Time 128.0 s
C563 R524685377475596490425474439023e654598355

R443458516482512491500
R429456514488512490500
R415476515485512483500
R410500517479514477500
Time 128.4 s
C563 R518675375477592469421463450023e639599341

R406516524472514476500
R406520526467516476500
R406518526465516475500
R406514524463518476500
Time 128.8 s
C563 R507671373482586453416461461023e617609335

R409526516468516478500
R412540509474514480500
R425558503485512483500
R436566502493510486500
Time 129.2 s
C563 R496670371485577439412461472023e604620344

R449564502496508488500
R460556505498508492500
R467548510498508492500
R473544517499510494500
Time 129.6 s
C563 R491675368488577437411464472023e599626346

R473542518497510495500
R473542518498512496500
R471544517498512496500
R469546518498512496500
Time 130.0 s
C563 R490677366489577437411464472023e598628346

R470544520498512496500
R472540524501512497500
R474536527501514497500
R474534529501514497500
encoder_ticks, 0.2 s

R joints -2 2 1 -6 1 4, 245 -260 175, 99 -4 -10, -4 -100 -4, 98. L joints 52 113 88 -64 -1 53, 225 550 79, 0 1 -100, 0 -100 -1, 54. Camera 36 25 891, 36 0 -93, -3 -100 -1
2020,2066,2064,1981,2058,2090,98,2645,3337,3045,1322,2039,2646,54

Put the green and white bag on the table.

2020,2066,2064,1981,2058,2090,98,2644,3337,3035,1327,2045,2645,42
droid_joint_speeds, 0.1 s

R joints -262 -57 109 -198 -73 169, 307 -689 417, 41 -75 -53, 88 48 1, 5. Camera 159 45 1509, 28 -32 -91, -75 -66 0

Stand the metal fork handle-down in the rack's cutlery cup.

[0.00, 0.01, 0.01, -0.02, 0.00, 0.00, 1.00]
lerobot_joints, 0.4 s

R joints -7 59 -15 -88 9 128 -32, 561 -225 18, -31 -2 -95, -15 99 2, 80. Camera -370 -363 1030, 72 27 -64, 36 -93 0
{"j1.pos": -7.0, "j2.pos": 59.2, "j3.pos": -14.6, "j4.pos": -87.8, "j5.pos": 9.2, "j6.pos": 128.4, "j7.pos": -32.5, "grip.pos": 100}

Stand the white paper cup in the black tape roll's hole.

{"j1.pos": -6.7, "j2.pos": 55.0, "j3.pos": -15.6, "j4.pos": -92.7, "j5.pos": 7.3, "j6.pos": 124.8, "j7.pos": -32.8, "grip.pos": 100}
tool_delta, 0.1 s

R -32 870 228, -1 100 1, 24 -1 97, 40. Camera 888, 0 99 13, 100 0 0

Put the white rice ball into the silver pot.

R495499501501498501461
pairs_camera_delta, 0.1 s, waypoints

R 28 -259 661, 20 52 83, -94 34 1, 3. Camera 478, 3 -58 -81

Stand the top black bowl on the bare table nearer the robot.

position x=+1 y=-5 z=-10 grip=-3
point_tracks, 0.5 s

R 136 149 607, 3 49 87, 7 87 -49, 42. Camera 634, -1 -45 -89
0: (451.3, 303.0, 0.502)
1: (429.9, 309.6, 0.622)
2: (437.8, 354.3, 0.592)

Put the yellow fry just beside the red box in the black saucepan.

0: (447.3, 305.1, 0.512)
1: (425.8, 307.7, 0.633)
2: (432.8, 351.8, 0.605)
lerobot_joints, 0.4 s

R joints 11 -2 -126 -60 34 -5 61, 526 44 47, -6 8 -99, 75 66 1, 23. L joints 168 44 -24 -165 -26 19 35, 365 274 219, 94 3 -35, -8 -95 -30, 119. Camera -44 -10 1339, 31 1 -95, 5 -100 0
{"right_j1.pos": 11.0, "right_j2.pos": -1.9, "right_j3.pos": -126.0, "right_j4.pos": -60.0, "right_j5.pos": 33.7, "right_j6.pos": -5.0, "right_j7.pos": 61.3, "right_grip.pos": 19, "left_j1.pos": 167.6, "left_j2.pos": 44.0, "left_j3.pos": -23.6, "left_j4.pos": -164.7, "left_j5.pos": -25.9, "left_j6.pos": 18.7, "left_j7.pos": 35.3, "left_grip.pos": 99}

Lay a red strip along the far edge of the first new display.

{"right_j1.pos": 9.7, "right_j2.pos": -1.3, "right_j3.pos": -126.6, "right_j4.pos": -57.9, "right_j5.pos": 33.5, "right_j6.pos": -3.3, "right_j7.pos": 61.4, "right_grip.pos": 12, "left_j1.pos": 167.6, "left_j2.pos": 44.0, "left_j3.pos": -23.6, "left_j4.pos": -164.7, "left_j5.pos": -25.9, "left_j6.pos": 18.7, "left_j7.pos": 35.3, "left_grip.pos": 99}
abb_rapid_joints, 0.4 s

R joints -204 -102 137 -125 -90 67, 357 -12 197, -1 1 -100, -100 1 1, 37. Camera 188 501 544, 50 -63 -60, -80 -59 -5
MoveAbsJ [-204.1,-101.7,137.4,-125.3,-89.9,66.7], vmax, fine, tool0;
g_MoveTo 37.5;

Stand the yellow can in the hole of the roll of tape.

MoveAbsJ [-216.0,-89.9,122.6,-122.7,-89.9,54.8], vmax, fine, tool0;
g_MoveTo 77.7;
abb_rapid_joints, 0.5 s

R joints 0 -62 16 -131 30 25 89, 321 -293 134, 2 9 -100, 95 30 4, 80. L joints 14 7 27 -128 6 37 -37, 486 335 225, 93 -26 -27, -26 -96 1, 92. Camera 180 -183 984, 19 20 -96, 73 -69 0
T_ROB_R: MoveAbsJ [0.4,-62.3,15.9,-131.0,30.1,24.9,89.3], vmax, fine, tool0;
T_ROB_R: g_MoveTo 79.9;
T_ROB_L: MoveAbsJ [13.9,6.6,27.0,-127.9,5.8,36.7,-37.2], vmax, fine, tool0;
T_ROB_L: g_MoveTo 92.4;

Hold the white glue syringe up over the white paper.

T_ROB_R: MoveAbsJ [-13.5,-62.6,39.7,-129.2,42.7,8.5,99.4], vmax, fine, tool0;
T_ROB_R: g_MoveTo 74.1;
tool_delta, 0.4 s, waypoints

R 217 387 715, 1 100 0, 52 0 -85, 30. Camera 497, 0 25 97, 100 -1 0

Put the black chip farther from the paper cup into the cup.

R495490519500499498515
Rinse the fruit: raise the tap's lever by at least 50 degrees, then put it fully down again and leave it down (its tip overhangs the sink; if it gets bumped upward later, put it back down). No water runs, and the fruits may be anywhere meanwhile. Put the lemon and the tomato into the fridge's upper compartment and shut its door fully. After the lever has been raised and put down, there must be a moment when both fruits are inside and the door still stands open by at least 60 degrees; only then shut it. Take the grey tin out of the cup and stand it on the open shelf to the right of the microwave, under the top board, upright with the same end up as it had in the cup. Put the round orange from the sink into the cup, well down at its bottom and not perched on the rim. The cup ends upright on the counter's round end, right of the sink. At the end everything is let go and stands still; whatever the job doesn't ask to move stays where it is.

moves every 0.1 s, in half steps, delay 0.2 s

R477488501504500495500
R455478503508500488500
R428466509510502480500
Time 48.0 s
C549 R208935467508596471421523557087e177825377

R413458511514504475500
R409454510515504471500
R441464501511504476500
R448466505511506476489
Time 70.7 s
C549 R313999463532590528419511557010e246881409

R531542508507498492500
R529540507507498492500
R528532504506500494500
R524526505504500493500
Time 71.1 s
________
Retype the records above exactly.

Time 128.0 s
C563 R524685377475596490425474439023e654598355

R443458516482512491500
R429456514488512490500
R415476515485512483500
R410500517479514477500
Time 128.4 s
C563 R518675375477592469421463450023e639599341

R406516524472514476500
R406520526467516476500
R406518526465516475500
R406514524463518476500
Time 128.8 s
C563 R507671373482586453416461461023e617609335

R409526516468516478500
R412540509474514480500
R425558503485512483500
R436566502493510486500
Time 129.2 s
C563 R496670371485577439412461472023e604620344

R449564502496508488500
R460556505498508492500
R467548510498508492500
R473544517499510494500
Time 129.6 s
C563 R491675368488577437411464472023e599626346

R473542518497510495500
R473542518498512496500
R471544517498512496500
R469546518498512496500
Time 130.0 s
C563 R490677366489577437411464472023e598628346

R470544520498512496500
R472540524501512497500
R474536527501514497500
R474534529501514497500
encoder_ticks, 0.2 s

R joints -2 2 1 -6 1 4, 245 -260 175, 99 -4 -10, -4 -100 -4, 98. L joints 52 113 88 -64 -1 53, 225 550 79, 0 1 -100, 0 -100 -1, 54. Camera 36 25 891, 36 0 -93, -3 -100 -1
2020,2066,2064,1981,2058,2090,98,2645,3337,3045,1322,2039,2646,54

Put the green and white bag on the table.

2020,2066,2064,1981,2058,2090,98,2644,3337,3035,1327,2045,2645,42
droid_joint_speeds, 0.1 s

R joints -262 -57 109 -198 -73 169, 307 -689 417, 41 -75 -53, 88 48 1, 5. Camera 159 45 1509, 28 -32 -91, -75 -66 0

Stand the metal fork handle-down in the rack's cutlery cup.

[0.00, 0.01, 0.01, -0.02, 0.00, 0.00, 1.00]
lerobot_joints, 0.4 s

R joints -7 59 -15 -88 9 128 -32, 561 -225 18, -31 -2 -95, -15 99 2, 80. Camera -370 -363 1030, 72 27 -64, 36 -93 0
{"j1.pos": -7.0, "j2.pos": 59.2, "j3.pos": -14.6, "j4.pos": -87.8, "j5.pos": 9.2, "j6.pos": 128.4, "j7.pos": -32.5, "grip.pos": 100}

Stand the white paper cup in the black tape roll's hole.

{"j1.pos": -6.7, "j2.pos": 55.0, "j3.pos": -15.6, "j4.pos": -92.7, "j5.pos": 7.3, "j6.pos": 124.8, "j7.pos": -32.8, "grip.pos": 100}
tool_delta, 0.1 s

R -32 870 228, -1 100 1, 24 -1 97, 40. Camera 888, 0 99 13, 100 0 0

Put the white rice ball into the silver pot.

R495499501501498501461
pairs_camera_delta, 0.1 s, waypoints

R 28 -259 661, 20 52 83, -94 34 1, 3. Camera 478, 3 -58 -81

Stand the top black bowl on the bare table nearer the robot.

position x=+1 y=-5 z=-10 grip=-3
point_tracks, 0.5 s

R 136 149 607, 3 49 87, 7 87 -49, 42. Camera 634, -1 -45 -89
0: (451.3, 303.0, 0.502)
1: (429.9, 309.6, 0.622)
2: (437.8, 354.3, 0.592)

Put the yellow fry just beside the red box in the black saucepan.

0: (447.3, 305.1, 0.512)
1: (425.8, 307.7, 0.633)
2: (432.8, 351.8, 0.605)
lerobot_joints, 0.4 s

R joints 11 -2 -126 -60 34 -5 61, 526 44 47, -6 8 -99, 75 66 1, 23. L joints 168 44 -24 -165 -26 19 35, 365 274 219, 94 3 -35, -8 -95 -30, 119. Camera -44 -10 1339, 31 1 -95, 5 -100 0
{"right_j1.pos": 11.0, "right_j2.pos": -1.9, "right_j3.pos": -126.0, "right_j4.pos": -60.0, "right_j5.pos": 33.7, "right_j6.pos": -5.0, "right_j7.pos": 61.3, "right_grip.pos": 19, "left_j1.pos": 167.6, "left_j2.pos": 44.0, "left_j3.pos": -23.6, "left_j4.pos": -164.7, "left_j5.pos": -25.9, "left_j6.pos": 18.7, "left_j7.pos": 35.3, "left_grip.pos": 99}

Lay a red strip along the far edge of the first new display.

{"right_j1.pos": 9.7, "right_j2.pos": -1.3, "right_j3.pos": -126.6, "right_j4.pos": -57.9, "right_j5.pos": 33.5, "right_j6.pos": -3.3, "right_j7.pos": 61.4, "right_grip.pos": 12, "left_j1.pos": 167.6, "left_j2.pos": 44.0, "left_j3.pos": -23.6, "left_j4.pos": -164.7, "left_j5.pos": -25.9, "left_j6.pos": 18.7, "left_j7.pos": 35.3, "left_grip.pos": 99}
abb_rapid_joints, 0.4 s

R joints -204 -102 137 -125 -90 67, 357 -12 197, -1 1 -100, -100 1 1, 37. Camera 188 501 544, 50 -63 -60, -80 -59 -5
MoveAbsJ [-204.1,-101.7,137.4,-125.3,-89.9,66.7], vmax, fine, tool0;
g_MoveTo 37.5;

Stand the yellow can in the hole of the roll of tape.

MoveAbsJ [-216.0,-89.9,122.6,-122.7,-89.9,54.8], vmax, fine, tool0;
g_MoveTo 77.7;
abb_rapid_joints, 0.5 s

R joints 0 -62 16 -131 30 25 89, 321 -293 134, 2 9 -100, 95 30 4, 80. L joints 14 7 27 -128 6 37 -37, 486 335 225, 93 -26 -27, -26 -96 1, 92. Camera 180 -183 984, 19 20 -96, 73 -69 0
T_ROB_R: MoveAbsJ [0.4,-62.3,15.9,-131.0,30.1,24.9,89.3], vmax, fine, tool0;
T_ROB_R: g_MoveTo 79.9;
T_ROB_L: MoveAbsJ [13.9,6.6,27.0,-127.9,5.8,36.7,-37.2], vmax, fine, tool0;
T_ROB_L: g_MoveTo 92.4;

Hold the white glue syringe up over the white paper.

T_ROB_R: MoveAbsJ [-13.5,-62.6,39.7,-129.2,42.7,8.5,99.4], vmax, fine, tool0;
T_ROB_R: g_MoveTo 74.1;
tool_delta, 0.4 s, waypoints

R 217 387 715, 1 100 0, 52 0 -85, 30. Camera 497, 0 25 97, 100 -1 0

Put the black chip farther from the paper cup into the cup.

R495490519500499498515
Rinse the fruit: raise the tap's lever by at least 50 degrees, then put it fully down again and leave it down (its tip overhangs the sink; if it gets bumped upward later, put it back down). No water runs, and the fruits may be anywhere meanwhile. Put the lemon and the tomato into the fridge's upper compartment and shut its door fully. After the lever has been raised and put down, there must be a moment when both fruits are inside and the door still stands open by at least 60 degrees; only then shut it. Take the grey tin out of the cup and stand it on the open shelf to the right of the microwave, under the top board, upright with the same end up as it had in the cup. Put the round orange from the sink into the cup, well down at its bottom and not perched on the rim. The cup ends upright on the counter's round end, right of the sink. At the end everything is let go and stands still; whatever the job doesn't ask to move stays where it is.

moves every 0.1 s, in half steps, delay 0.2 s

R477488501504500495500
R455478503508500488500
R428466509510502480500
Time 48.0 s
C549 R208935467508596471421523557087e177825377

R413458511514504475500
R409454510515504471500
R441464501511504476500
R448466505511506476489
Time 70.7 s
C549 R313999463532590528419511557010e246881409

R531542508507498492500
R529540507507498492500
R528532504506500494500
R524526505504500493500
Time 71.1 s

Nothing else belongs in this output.